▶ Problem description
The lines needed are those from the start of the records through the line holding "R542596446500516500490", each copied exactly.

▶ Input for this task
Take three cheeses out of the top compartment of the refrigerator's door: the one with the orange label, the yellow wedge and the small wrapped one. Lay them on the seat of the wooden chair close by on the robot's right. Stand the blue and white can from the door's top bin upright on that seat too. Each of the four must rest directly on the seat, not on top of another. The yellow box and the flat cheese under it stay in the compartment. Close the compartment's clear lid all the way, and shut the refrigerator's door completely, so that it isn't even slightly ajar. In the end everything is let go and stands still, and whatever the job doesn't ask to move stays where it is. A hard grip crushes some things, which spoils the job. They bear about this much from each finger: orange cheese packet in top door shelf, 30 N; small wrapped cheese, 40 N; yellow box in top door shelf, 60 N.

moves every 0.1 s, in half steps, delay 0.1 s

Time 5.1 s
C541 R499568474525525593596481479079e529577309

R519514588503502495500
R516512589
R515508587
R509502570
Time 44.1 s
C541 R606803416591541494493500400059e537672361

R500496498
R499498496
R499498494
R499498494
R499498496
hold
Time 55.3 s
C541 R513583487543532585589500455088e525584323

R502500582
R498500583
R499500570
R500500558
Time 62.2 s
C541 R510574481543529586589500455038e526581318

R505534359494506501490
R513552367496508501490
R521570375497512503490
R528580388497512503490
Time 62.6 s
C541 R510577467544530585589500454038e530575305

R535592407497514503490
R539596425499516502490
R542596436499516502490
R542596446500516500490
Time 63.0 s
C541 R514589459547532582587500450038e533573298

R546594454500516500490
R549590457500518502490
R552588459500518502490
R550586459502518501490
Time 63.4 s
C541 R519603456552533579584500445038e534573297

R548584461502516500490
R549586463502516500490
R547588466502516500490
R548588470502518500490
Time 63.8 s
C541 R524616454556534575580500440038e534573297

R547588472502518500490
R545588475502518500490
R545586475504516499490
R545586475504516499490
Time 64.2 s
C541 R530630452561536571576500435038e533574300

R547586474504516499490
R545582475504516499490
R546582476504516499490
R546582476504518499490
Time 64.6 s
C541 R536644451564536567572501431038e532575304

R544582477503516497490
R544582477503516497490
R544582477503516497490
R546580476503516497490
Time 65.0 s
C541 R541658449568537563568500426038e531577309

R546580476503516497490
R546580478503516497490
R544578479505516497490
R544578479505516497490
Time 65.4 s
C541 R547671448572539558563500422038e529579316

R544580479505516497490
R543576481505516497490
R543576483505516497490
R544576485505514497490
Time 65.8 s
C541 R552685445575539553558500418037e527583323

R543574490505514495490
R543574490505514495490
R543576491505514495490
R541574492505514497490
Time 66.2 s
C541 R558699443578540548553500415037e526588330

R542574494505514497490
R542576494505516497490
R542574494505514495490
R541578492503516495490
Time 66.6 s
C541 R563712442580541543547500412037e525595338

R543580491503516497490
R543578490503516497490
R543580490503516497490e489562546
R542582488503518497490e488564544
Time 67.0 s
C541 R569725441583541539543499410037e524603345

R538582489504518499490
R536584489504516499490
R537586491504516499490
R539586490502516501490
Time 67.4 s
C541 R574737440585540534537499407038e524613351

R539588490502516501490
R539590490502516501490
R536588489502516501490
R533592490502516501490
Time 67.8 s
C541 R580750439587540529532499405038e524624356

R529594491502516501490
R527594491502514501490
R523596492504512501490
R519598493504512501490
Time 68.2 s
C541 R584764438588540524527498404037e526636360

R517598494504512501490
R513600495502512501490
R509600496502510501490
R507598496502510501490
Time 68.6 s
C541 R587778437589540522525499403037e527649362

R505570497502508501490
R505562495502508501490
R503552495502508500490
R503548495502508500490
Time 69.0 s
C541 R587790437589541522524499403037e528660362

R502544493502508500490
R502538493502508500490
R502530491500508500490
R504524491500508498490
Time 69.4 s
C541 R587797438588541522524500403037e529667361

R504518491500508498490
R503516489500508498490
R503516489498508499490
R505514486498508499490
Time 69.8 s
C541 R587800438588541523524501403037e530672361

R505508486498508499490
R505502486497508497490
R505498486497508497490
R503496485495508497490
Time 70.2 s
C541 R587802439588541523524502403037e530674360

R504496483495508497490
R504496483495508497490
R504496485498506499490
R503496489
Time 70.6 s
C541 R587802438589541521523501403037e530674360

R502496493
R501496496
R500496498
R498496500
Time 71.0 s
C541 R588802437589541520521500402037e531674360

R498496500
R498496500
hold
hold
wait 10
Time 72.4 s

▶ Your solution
Take three cheeses out of the top compartment of the refrigerator's door: the one with the orange label, the yellow wedge and the small wrapped one. Lay them on the seat of the wooden chair close by on the robot's right. Stand the blue and white can from the door's top bin upright on that seat too. Each of the four must rest directly on the seat, not on top of another. The yellow box and the flat cheese under it stay in the compartment. Close the compartment's clear lid all the way, and shut the refrigerator's door completely, so that it isn't even slightly ajar. In the end everything is let go and stands still, and whatever the job doesn't ask to move stays where it is. A hard grip crushes some things, which spoils the job. They bear about this much from each finger: orange cheese packet in top door shelf, 30 N; small wrapped cheese, 40 N; yellow box in top door shelf, 60 N.

moves every 0.1 s, in half steps, delay 0.1 s

Time 5.1 s
C541 R499568474525525593596481479079e529577309

R519514588503502495500
R516512589
R515508587
R509502570
Time 44.1 s
C541 R606803416591541494493500400059e537672361

R500496498
R499498496
R499498494
R499498494
R499498496
hold
Time 55.3 s
C541 R513583487543532585589500455088e525584323

R502500582
R498500583
R499500570
R500500558
Time 62.2 s
C541 R510574481543529586589500455038e526581318

R505534359494506501490
R513552367496508501490
R521570375497512503490
R528580388497512503490
Time 62.6 s
C541 R510577467544530585589500454038e530575305

R535592407497514503490
R539596425499516502490
R542596436499516502490
R542596446500516500490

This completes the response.